The Physiologic Necessity for Laughter.—The attitude of the individual varies with age, temperament, and the perspective of life. Grave adults are apt to think of laughter and smiling as something occasional, a momentary lapse once in a while from the persistent attitude of seriousness. Healthy children, on the contrary, consider that a state of laughter is the normal condition of humanity, and that seriousness is a tiresome necessity, which must be tolerated from time to time. But very few people have any idea that there exists a well-defined physiologic necessity for laughter, and the greater the intellectual labor and the mental strain, the greater is this necessity.

The deep forcible chest movements increase the rapidity of the circulation, the force of the heart’s beat, and secures a more complete oxygenation of the blood.

It is not improbable that this accelerated circulation produces remote effects on the organism. One of the immediate effects of a good laugh is that it relieves the brain by the rapidity of the movements of the blood through the capillary circulation.
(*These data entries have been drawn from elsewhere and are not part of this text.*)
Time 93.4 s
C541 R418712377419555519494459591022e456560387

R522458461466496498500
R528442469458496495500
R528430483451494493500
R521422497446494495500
In addition to the immediate physiologic effects which result from laughter it is highly beneficial, by relieving the brain and nervous system from the intense strain and tension of the daily affairs and occupations of life, and gives relief to the severely congested capillaries, which otherwise involve considerable risk to the individual.

Physiologists hold that pleasurable feelings tend to further the whole group of organic functions, and that laughter produces a considerable increase of vital activity by the heightened nervous stimulation. There is a sense of increased energy, of a high tide of the fulness of the life current.

Vacations and Health.—The secret of success of the old Romans in conquering the world lay as much in their ability to maintain the health of their troops in their various campaigns as by the courage and organization of those troops; or, rather it may be said that courage is but the coefficient of a good physique and a general mental vigor.

A rest one day out of seven, with an occasional outing for the week-end, is good but not sufficient. If one would keep up to her highest standard of physical and mental efficiency, she must have at least one month of absolute change of environment and outdoor life in the year.